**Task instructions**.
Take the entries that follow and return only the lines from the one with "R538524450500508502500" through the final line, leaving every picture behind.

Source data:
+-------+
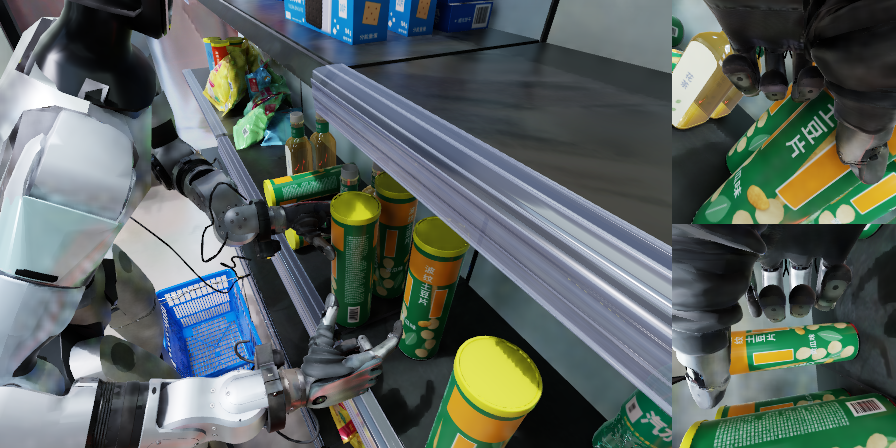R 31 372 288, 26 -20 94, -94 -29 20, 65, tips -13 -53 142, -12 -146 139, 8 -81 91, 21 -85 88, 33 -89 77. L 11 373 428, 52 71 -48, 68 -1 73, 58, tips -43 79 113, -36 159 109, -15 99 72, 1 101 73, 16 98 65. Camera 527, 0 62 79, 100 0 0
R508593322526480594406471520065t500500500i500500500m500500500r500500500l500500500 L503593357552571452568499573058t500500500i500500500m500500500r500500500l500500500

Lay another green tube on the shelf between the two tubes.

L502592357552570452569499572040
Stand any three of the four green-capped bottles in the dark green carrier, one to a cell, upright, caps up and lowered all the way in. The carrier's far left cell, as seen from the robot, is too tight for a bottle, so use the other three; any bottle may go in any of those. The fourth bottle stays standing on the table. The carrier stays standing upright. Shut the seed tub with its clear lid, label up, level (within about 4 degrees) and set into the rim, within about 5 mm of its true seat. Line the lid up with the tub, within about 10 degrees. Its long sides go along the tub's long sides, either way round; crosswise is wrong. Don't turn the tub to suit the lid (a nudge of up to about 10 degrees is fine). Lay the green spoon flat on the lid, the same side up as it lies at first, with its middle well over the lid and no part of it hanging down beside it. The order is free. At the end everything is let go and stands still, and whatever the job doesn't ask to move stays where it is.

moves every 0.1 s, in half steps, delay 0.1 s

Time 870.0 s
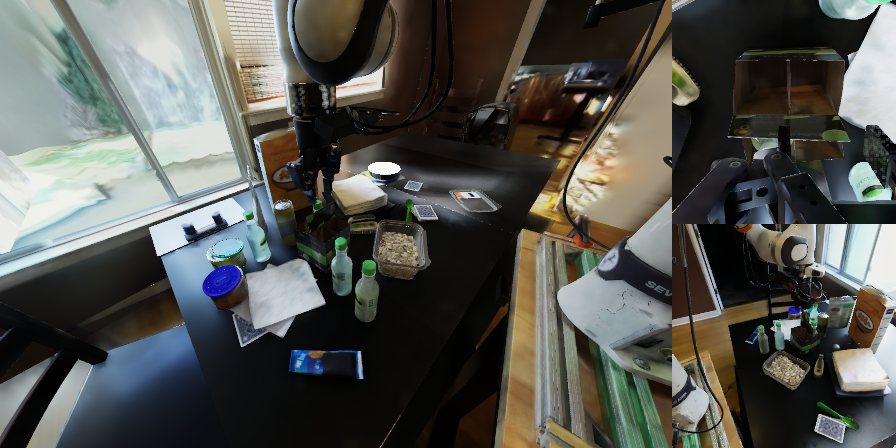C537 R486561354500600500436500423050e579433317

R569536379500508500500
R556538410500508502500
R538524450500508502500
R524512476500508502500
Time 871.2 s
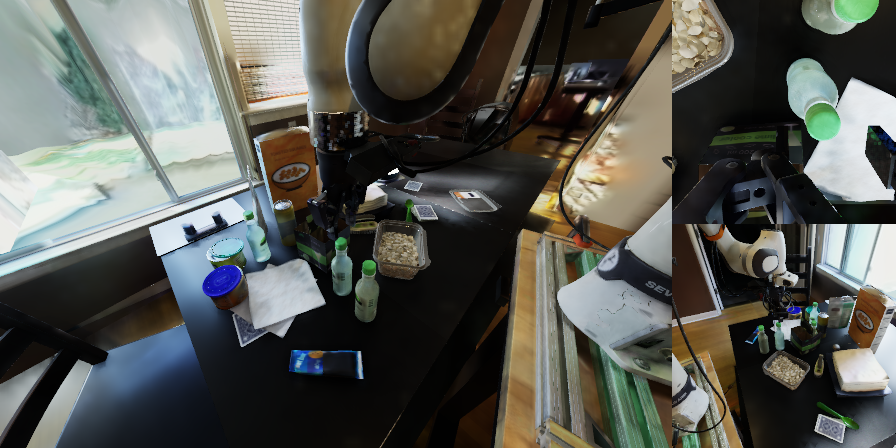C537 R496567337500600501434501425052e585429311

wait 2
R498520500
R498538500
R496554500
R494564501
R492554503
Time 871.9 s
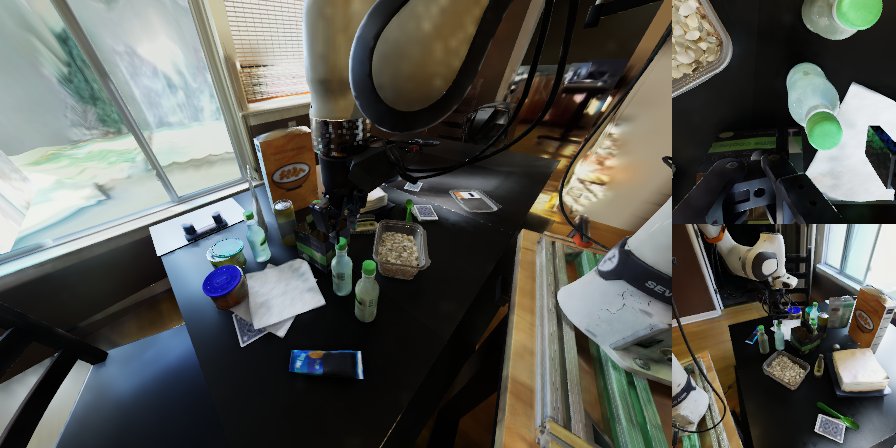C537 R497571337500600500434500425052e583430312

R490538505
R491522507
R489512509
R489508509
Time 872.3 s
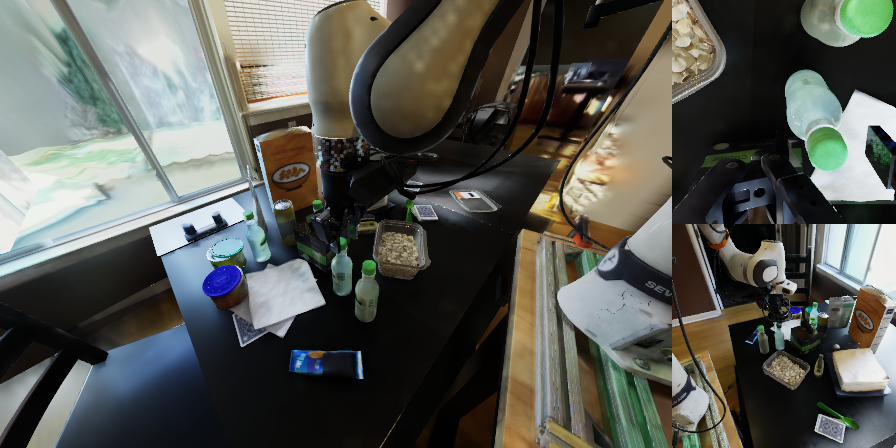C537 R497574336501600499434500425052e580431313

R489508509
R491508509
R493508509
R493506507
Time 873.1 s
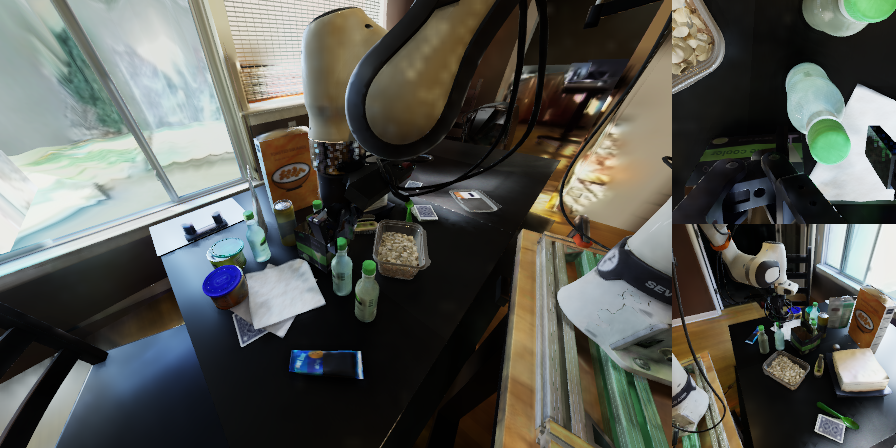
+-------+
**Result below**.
R538524450500508502500
R524512476500508502500
Time 871.2 s
C537 R496567337500600501434501425052e585429311

wait 2
R498520500
R498538500
R496554500
R494564501
R492554503
Time 871.9 s
C537 R497571337500600500434500425052e583430312

R490538505
R491522507
R489512509
R489508509
Time 872.3 s
C537 R497574336501600499434500425052e580431313

R489508509
R491508509
R493508509
R493506507
Time 873.1 s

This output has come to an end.